To comply with the buyer suitability requirements of the European competition rules, ThyssenKrupp has entered into an agreement to divest its 29.9% shareholding in Outokumpu to a group of institutional investors. Guido Kerkhoff, CFO of ThyssenKrupp, steps down from the Outokumpu board of directors as of November 30, 2013. In connection with the divestment by ThyssenKrupp, Solidium has agreed to acquire a part of the shares resulting in an increase of its ownership in Outokumpu from its current level of 21.8% to 29.9%. Similarly, Ahlström Capital has agreed to acquire shares representing 5.1% of all shares in Outokumpu.

The divestment of Outokumpu shares by ThyssenKrupp to Solidium and other institutional investors has been made on the condition that such investors commit to subscribe for new Outokumpu shares issuable in the planned rights issue both with rights allocated to the shares purchased from ThyssenKrupp and with rights allocated to any existing shares in Outokumpu that they may hold thereby securing their participation in the rights issue.
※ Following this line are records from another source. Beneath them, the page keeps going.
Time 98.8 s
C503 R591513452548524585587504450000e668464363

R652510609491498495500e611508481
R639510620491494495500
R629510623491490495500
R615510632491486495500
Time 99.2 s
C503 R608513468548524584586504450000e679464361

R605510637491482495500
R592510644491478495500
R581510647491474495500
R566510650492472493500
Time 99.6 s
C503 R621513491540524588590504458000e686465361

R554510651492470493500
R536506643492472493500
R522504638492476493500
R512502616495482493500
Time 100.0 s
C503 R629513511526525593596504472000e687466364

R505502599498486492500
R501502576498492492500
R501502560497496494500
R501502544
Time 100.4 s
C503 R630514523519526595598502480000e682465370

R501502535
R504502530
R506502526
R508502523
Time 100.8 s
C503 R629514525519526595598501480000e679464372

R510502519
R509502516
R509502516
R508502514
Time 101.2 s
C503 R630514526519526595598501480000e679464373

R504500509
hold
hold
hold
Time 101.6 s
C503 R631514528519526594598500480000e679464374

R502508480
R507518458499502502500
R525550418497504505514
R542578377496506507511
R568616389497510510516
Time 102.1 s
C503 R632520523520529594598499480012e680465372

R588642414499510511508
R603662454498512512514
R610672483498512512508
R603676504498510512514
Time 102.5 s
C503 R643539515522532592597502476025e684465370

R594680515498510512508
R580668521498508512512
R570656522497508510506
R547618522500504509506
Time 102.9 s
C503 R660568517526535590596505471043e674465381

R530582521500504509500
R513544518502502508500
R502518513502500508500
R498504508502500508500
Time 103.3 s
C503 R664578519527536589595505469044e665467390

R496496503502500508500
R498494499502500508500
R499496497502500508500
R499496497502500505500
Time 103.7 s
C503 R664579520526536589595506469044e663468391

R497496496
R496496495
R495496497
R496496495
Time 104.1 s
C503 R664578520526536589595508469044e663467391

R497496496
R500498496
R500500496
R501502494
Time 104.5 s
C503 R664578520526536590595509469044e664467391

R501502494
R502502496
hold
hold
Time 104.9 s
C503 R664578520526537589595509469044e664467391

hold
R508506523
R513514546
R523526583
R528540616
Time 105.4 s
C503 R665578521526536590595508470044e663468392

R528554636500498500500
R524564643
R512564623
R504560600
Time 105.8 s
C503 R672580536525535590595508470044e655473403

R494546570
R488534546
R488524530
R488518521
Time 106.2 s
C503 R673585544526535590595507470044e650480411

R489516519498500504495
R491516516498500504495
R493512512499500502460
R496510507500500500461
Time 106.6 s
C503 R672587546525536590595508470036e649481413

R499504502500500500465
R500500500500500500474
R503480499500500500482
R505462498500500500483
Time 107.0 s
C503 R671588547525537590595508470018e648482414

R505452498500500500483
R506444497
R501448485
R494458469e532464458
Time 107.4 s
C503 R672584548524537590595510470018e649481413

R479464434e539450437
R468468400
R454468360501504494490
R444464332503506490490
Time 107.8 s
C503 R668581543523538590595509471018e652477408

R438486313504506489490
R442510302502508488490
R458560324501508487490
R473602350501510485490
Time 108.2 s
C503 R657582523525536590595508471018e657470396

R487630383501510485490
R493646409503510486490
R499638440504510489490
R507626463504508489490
The sales of Outokumpu shares by ThyssenKrupp and the related commitments are conditional on the transaction between Outokumpu and ThyssenKrupp being completed.

A group of Outokumpu’s banks have committed to the term sheet for a new EUR 500 million syndicated loan facility for Outokumpu with a maturity of 3 years. In addition, Outokumpu will seek amendments to the terms of its existing financing arrangements including extension of their maturities until 2017.

Seitovirta: “The announced divestures and capital measures will significantly strengthen our balance sheet and liquidity. With these measures, we are also addressing the negative impact of the adverse economic conditions in the year 2013 and EU’s remedy decision. We will now have the balance sheet strength that enables us to focus all our efforts to achieve the targets originally set for the Inoxum acquisition and reinforcing our position as the global leader in stainless steel. Our goal remains firmly to return Outokumpu to profitability and put us in a position to reduce our debt and pay dividends to our shareholders. To achieve this, we will continue the decisive implementation of the industrial restructuring that will deliver annual cost savings of EUR 450 million in 2017, out of which EUR 380 million will be achieved already in 2015 and leverage on the investments made at Calvert in the United States and in the Ferrochrome operations in Finland. We expect our Coil Americas business to reach break-even EBITDA for full year 2014 driven by the continued ramp-up of the Calvert facility.”

Conditions and timeline

The transaction has been approved by the boards of Outokumpu and ThyssenKrupp and is supported by Outokumpu’s senior lenders and major shareholders. Completion of the transaction is subject to regulatory approvals and customary closing conditions, including approval by the European Commission. It is also subject to the successful completion of Outokumpu’s refinancing measures, approval by Outokumpu’s extraordinary shareholder meeting and consent by the relevant lenders of Outokumpu.

Outokumpu plans to have an extraordinary shareholder meeting during the first quarter of 2014. Closing of the transaction is expected to take place during the first quarter of 2014. The company aims to implement the planned EUR 650 million rights issue after the closing of the transaction with ThyssenKrupp. The irrevocable commitments and the underwriting referred to in this announcement are conditional on, amongst other things, completion of the divestment of the Terni remedy assets and VDM to ThyssenKrupp.

Outokumpu’s financial advisor is Perella Weinberg Partners. For the VDM transaction J.P.Morgan acted as Co-advisor and BNP Paribas was the financial advisor for the Terni divestment.